INFOGRESIK – Nasib naas dialami seorang pelajar di Kabupaten Gresik bernama MRZ (16). Saat hendak mengisi bensin, tepatnya di depan Kantor BPJS Kesehatan Gresik, Jalan dr. Wahidin Sudirohusodo, Kecamatan Kebomas, ia justru dikeroyok sekelompok orang tak dikenal dan ponselnya dirampas.
Dari informasi yang dihimpun, kejadian pengeroyokan terhadap pelajar asal Banjarsari, Cerme ini terjadi pada Minggu (11/8/2024) sekitar pukul 3.40 WIB.

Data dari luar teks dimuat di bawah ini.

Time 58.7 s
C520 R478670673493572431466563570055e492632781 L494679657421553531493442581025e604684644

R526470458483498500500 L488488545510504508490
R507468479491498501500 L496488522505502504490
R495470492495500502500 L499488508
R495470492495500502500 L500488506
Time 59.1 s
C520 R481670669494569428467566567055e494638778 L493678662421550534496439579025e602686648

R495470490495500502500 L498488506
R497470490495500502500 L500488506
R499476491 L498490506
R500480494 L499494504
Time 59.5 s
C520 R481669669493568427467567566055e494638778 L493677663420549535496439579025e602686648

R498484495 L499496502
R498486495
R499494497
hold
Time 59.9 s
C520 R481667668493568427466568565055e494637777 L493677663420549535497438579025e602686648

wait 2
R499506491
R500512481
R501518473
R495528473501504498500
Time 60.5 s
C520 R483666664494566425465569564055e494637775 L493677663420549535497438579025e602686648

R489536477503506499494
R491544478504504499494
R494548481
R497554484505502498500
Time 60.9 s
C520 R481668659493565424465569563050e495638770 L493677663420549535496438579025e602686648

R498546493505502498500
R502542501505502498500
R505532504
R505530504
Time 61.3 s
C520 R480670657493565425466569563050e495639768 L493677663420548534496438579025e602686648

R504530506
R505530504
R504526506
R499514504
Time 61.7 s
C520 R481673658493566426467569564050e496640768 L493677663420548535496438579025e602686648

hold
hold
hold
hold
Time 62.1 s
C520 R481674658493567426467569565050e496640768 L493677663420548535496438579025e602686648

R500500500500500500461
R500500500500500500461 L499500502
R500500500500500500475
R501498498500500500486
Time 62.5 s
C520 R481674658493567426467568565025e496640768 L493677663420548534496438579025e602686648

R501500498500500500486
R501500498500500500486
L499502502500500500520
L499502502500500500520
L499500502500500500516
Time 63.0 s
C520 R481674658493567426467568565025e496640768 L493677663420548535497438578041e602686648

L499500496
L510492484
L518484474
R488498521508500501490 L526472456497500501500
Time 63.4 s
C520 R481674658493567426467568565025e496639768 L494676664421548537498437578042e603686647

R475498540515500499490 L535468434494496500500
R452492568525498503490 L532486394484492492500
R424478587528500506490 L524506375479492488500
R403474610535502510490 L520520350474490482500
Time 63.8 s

Awalnya, MRZ dan teman-temannya sedang mengecat jalan perumahan untuk Agustus-an. Usai mengecat, di rumah ada motor yang kehabisan bensin. MRZ meminta bantuan dua orang temannya KRO (15) dan DM (16) mendorong motornya ke SPBU sebelum tol Bunder.
Saat melintasi Terminal Bunder, MRZ dan kedua temannya berpapasan dengan sekelompok orang. Namun tak mereka hiraukan dan tetap melanjutkan ke SPBU Bunder. Sesampainya di depan Kantor BPJS Kesehatan Gresik, tiga pelajar itu dihentikan sekelompok orang tak dikenal dan langsung melakukan pengeroyokan.
“Adik saya kena bacok dan dipukuli. Sementara dua temannya bisa melarikan diri,” ungkap Ulfa, kakak dari MRZ kepada Infogresik, Rabu (14/8/2024).
Dia menambahkan, orang yang melakukan pengeroyokan semuanya memakai penutup wajah. Hanya terlihat matanya. “Awalnya yang mengeroyok 9 orang. Lalu pas adik saya sudah terluka datang lagi kawan-kawannya. Akhirnya adik saya lari meninggalkan sepeda motornya,” jelas Ulfa.
Ulfa melanjutkan, selain mendapat luka bacok dan luka di kepala, MRZ juga kehilangan ponsel merk OPPO A17 dan hoodie.
Keluarga korban sudah melakukan laporan ke Polsek Kebomas. Pihak kepolisian sudah menunjukkan rekaman CCTV-nya. “Kalau keluar malam, warga Gresik harap lebih berhati-hati,” tutup Ulfa.